Protective effects of healthy dietary intake and habits against depression risk are also observed in Korean populations. For example, Park et al. [40] reported that low dietary intake of fiber and vitamin C was significantly associated with depression risk in Korean women by analyzing data from the 2014 KNHANES (n = 5897). By analyzing data from the sixth (2014) and seventh (2016, 2018) KNHANES (n = 19,106), Yun et al. [41] found that adverse dietary intake (i.e., dietary intake of sugar, carbohydrates, sodium, and others) and habits (i.e., dining out and dining frequency) were significantly associated with depression risk in Korean adults, with age- and sex-based differences in the strength of the association. By analyzing data (n = 5103) from the 2018 KNHANES, Lee and Kim [42] showed that dietary intake of phosphorus, potassium, and vitamin A was inversely associated with depression risk in men, while dietary intake of phosphorus was inversely associated with depression risk in women. That study also found that eating behaviors, such as skipping lunch, frequency of daily meals, and frequency of weekly lunches out, were significantly associated with a higher prevalence of depression in Korean women only. Protective effects of dietary intake against depression were observed for various micronutrients such as riboflavin, thiamin, vitamin C, polyunsaturated fatty acids, fibers, fruits, and vegetables in Korean populations [43,44]. Taken together, findings from the current and previous studies suggest that unhealthy dietary intake and habits are significantly associated with the onset of depression and the severity of depressive symptoms in Korean adults.
Some explanations can be given to the modulating effects of overall nutritional adequacy on the relationship between the four lifestyle risk factors and depression.
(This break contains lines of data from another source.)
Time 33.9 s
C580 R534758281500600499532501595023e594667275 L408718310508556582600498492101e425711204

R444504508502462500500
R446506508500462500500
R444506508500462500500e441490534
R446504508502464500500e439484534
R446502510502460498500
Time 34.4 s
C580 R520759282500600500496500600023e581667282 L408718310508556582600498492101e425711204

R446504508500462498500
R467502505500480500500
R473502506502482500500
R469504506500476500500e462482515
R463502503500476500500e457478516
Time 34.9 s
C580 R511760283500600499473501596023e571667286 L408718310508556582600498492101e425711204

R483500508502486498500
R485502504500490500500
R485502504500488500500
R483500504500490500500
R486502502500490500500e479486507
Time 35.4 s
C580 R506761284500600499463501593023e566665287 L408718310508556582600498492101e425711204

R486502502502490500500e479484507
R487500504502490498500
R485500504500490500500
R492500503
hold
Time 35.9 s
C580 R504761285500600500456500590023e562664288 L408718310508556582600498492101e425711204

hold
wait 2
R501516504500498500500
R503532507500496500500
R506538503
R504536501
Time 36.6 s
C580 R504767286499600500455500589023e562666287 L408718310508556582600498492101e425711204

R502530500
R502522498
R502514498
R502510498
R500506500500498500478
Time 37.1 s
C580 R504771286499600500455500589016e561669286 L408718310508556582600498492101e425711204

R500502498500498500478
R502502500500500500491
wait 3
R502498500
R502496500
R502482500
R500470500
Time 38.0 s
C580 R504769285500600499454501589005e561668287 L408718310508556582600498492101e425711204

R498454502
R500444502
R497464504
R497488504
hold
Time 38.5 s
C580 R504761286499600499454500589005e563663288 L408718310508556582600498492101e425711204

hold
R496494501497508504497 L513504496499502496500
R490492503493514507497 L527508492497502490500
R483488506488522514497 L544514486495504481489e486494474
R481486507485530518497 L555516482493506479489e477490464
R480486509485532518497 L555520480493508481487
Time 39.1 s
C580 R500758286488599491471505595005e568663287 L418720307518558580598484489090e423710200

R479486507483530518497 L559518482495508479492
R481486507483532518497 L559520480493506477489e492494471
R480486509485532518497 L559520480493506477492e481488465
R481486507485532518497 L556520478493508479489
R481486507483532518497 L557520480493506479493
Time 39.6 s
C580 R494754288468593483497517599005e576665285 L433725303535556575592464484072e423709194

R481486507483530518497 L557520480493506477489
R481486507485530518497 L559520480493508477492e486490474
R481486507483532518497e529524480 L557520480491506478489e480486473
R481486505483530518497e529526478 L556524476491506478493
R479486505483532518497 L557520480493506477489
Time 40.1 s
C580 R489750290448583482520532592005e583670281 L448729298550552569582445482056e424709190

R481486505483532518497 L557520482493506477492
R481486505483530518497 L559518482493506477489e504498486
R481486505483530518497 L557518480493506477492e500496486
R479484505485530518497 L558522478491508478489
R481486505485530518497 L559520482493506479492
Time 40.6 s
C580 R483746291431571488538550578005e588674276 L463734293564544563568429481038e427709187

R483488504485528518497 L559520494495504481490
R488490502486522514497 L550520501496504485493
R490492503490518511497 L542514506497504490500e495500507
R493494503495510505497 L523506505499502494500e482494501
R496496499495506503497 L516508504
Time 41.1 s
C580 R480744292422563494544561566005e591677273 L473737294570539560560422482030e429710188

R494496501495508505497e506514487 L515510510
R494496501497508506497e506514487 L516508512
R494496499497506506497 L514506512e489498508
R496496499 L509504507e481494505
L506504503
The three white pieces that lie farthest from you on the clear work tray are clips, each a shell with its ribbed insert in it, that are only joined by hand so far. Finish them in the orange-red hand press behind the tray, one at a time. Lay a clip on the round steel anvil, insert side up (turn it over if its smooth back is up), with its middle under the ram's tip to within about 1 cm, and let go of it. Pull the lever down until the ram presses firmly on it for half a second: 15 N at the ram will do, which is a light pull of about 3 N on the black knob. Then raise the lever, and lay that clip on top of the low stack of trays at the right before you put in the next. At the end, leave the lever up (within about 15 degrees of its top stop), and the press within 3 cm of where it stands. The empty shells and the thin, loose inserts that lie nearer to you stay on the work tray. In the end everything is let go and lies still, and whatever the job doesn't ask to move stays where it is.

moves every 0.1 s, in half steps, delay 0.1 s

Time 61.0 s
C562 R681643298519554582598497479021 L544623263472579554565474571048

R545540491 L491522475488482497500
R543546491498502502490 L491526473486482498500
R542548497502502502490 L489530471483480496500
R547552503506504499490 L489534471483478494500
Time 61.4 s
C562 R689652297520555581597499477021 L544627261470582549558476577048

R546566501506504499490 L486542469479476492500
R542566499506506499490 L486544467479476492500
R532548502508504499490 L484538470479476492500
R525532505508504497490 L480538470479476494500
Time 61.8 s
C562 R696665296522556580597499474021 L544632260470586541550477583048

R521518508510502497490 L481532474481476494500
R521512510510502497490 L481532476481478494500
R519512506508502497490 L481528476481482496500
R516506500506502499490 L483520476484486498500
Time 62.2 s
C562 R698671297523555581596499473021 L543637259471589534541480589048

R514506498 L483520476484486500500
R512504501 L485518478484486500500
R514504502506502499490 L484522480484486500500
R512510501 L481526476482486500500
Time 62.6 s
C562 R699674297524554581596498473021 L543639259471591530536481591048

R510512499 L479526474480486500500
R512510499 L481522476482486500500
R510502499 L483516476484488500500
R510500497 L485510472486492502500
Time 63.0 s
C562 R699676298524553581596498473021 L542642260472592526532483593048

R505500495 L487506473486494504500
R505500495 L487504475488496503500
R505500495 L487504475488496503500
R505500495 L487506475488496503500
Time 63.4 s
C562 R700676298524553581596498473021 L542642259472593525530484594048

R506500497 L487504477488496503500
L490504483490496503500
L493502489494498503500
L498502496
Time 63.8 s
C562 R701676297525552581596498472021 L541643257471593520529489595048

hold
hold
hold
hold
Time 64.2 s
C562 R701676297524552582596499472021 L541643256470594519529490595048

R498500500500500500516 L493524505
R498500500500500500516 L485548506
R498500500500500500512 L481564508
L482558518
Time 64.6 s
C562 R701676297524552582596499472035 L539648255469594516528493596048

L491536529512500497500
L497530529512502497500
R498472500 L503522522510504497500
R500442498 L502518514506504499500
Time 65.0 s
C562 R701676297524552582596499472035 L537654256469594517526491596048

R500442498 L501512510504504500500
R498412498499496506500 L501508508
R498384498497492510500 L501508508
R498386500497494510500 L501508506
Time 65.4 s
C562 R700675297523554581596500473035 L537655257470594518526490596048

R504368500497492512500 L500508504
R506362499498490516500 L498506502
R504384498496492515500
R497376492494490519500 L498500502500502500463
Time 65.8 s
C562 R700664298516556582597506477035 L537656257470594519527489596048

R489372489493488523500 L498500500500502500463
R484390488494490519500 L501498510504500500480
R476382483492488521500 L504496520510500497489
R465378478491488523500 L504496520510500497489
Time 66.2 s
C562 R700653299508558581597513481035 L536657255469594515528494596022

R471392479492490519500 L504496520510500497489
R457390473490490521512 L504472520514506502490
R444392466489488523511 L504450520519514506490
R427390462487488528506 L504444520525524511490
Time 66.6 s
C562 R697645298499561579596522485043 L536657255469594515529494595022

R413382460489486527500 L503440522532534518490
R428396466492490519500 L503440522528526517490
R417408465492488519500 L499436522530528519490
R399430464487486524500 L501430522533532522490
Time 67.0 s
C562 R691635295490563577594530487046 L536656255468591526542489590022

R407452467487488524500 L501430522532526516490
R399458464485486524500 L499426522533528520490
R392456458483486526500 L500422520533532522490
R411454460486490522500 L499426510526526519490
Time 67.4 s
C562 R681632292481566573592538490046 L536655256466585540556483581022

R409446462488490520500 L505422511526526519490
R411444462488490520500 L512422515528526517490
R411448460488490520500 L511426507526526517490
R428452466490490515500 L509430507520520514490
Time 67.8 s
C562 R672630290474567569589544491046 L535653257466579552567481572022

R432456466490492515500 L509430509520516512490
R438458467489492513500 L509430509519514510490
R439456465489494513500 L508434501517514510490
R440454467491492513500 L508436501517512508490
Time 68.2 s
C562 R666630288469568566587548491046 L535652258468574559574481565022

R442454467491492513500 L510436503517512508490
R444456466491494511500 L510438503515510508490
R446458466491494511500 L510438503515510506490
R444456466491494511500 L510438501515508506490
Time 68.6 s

First, overall nutritional adequacy may have protective effects against depression by securing sufficient dietary intake of anti-depressant and anti-oxidant nutrients [45]. Second, overall nutritional adequacy may reflect the sufficient intake of other essential nutrients needed to fulfill nutritional requirements for good mental health [46]. Third, it is also possible that overall nutritional adequacy has an indirectly protective effect against depression by minimizing clinical consequences of unhealthy behaviors such as obesity and metabolic diseases [47].
This study has some limitations. First, the cross-sectional nature of the study does not allow any cause-and-effect explanation regarding the modulating effect of overall nutritional adequacy on the relationship between depression and lifestyle risk factors. Second, a bidirectional relationship between depression and lifestyle risk factors seems possible-depression can lead to an increase in lifestyle risk factors, or vice versa, and this remains to be further addressed. Third, it is possible that the modulating effect of overall nutritional adequacy on the relationship between lifestyle risk factors and depression differ by some confounders such as age and sex. This should be addressed by including demographics as additional modulators. Fourth, the PHQ-9 used in the current study is a self-reported diagnosis of depression. Therefore, the possibility of type 2 errors or false negatives cannot be completely ruled out. Lastly, we did not consider other potential risk factors involved in depression, including brain neurotransmitters, genetic vulnerability, medications, substance misuse, and others. Caution is necessary in interpreting the relationship of depression with nutritional adequacy and lifestyle risk factors observed in the current study.
Despite limitations, this study also has strengths. First, it is a population-based study with a relatively high response rate and large sample size. “Second, to the best of our knowledge, we are the first to report the potential of overall nutritional adequacy as a modulator in determining the relationship between lifestyle risk factors and depression. At the same time, we also recognize that the interaction between lifestyle risk factors and overall nutritional adequacy on depression cannot be explained in a cause-and-effect manner due to the cross-sectional nature of this study. Consequently, a randomized controlled trial is warranted to investigate the protective role of healthy dietary intake and habits against the adverse effects of lifestyle risk factors on the onset of depression and/or the severity of depressive symptoms. Third, the relationship between lifestyle risk factors and depression may imply adverse effects secondary to the risk factors such as metabolic complications.

5. Conclusions

This population-based study finds that overall nutritional adequacy can attenuate the adverse effect of lifestyle risk factors on depression in Korean adults, implying the importance of nutrition as a therapeutic strategy against the mental illness.

Author Contributions

M.K. and H.K. contributed to conception and design, data analyses, data interpretation, and writing of the manuscript. M.J. and H.H. contributed to statistical analyses, data interpretation, and preparation of the manuscript. All authors have read and agreed to the published version of the manuscript.

Funding

This study was supported by a National Research Foundation grant funded by the Korean government (NRF-2020R1A2C1009365).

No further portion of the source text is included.